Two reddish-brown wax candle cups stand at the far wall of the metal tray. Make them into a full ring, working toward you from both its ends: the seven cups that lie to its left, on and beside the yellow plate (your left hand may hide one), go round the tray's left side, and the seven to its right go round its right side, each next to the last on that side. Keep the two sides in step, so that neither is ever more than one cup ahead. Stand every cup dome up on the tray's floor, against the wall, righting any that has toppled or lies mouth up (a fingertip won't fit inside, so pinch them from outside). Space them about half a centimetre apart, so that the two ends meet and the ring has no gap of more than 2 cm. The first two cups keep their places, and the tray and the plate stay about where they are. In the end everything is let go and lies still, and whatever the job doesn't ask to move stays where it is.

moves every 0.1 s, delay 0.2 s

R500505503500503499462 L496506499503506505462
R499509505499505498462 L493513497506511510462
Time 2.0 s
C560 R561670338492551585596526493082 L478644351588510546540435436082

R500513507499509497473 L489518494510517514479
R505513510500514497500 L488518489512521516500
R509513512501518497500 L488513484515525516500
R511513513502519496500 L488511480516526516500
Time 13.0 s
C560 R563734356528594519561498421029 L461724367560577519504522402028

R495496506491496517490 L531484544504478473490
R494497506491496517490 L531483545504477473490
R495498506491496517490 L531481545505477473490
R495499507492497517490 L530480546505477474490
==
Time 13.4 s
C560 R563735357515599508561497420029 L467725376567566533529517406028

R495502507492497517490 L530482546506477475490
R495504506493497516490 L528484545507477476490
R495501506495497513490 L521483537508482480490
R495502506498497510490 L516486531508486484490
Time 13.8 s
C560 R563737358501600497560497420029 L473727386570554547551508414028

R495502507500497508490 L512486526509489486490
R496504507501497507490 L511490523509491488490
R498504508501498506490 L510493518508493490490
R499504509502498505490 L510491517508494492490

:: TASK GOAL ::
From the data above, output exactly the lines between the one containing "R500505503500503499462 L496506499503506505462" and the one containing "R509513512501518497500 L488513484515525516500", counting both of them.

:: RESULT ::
R500505503500503499462 L496506499503506505462
R499509505499505498462 L493513497506511510462
Time 2.0 s
C560 R561670338492551585596526493082 L478644351588510546540435436082

R500513507499509497473 L489518494510517514479
R505513510500514497500 L488518489512521516500
R509513512501518497500 L488513484515525516500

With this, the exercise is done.